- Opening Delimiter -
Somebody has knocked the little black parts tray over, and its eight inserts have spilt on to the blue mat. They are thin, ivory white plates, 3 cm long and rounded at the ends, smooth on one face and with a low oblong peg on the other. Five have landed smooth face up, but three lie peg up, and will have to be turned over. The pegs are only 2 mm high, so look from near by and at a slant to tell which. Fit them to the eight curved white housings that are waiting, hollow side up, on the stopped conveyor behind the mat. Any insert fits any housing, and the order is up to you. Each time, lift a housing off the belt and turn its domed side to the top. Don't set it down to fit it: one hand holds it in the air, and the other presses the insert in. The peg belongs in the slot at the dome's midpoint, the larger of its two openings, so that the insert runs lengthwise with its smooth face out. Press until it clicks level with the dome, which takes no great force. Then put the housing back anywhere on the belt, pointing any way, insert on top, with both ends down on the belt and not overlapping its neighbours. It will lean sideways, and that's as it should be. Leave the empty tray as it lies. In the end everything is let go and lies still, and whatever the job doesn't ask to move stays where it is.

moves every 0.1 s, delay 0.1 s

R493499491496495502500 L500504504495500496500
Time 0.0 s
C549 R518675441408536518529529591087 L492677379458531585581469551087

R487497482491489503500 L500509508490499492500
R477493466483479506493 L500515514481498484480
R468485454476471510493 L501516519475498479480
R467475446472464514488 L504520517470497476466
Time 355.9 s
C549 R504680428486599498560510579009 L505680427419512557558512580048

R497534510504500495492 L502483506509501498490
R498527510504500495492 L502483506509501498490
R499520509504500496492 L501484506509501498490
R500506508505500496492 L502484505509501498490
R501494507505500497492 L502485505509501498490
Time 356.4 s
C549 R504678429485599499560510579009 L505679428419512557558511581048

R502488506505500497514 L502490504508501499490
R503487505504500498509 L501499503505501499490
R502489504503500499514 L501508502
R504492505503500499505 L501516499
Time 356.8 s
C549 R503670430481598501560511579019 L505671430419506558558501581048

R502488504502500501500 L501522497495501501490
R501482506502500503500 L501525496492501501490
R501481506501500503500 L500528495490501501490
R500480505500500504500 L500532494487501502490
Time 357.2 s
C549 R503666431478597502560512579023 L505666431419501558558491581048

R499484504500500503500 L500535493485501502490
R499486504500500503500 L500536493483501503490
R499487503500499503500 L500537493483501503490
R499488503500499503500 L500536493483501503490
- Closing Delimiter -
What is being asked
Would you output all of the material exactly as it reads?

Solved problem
Somebody has knocked the little black parts tray over, and its eight inserts have spilt on to the blue mat. They are thin, ivory white plates, 3 cm long and rounded at the ends, smooth on one face and with a low oblong peg on the other. Five have landed smooth face up, but three lie peg up, and will have to be turned over. The pegs are only 2 mm high, so look from near by and at a slant to tell which. Fit them to the eight curved white housings that are waiting, hollow side up, on the stopped conveyor behind the mat. Any insert fits any housing, and the order is up to you. Each time, lift a housing off the belt and turn its domed side to the top. Don't set it down to fit it: one hand holds it in the air, and the other presses the insert in. The peg belongs in the slot at the dome's midpoint, the larger of its two openings, so that the insert runs lengthwise with its smooth face out. Press until it clicks level with the dome, which takes no great force. Then put the housing back anywhere on the belt, pointing any way, insert on top, with both ends down on the belt and not overlapping its neighbours. It will lean sideways, and that's as it should be. Leave the empty tray as it lies. In the end everything is let go and lies still, and whatever the job doesn't ask to move stays where it is.

moves every 0.1 s, delay 0.1 s

R493499491496495502500 L500504504495500496500
Time 0.0 s
C549 R518675441408536518529529591087 L492677379458531585581469551087

R487497482491489503500 L500509508490499492500
R477493466483479506493 L500515514481498484480
R468485454476471510493 L501516519475498479480
R467475446472464514488 L504520517470497476466
Time 355.9 s
C549 R504680428486599498560510579009 L505680427419512557558512580048

R497534510504500495492 L502483506509501498490
R498527510504500495492 L502483506509501498490
R499520509504500496492 L501484506509501498490
R500506508505500496492 L502484505509501498490
R501494507505500497492 L502485505509501498490
Time 356.4 s
C549 R504678429485599499560510579009 L505679428419512557558511581048

R502488506505500497514 L502490504508501499490
R503487505504500498509 L501499503505501499490
R502489504503500499514 L501508502
R504492505503500499505 L501516499
Time 356.8 s
C549 R503670430481598501560511579019 L505671430419506558558501581048

R502488504502500501500 L501522497495501501490
R501482506502500503500 L501525496492501501490
R501481506501500503500 L500528495490501501490
R500480505500500504500 L500532494487501502490
Time 357.2 s
C549 R503666431478597502560512579023 L505666431419501558558491581048

R499484504500500503500 L500535493485501502490
R499486504500500503500 L500536493483501503490
R499487503500499503500 L500537493483501503490
R499488503500499503500 L500536493483501503490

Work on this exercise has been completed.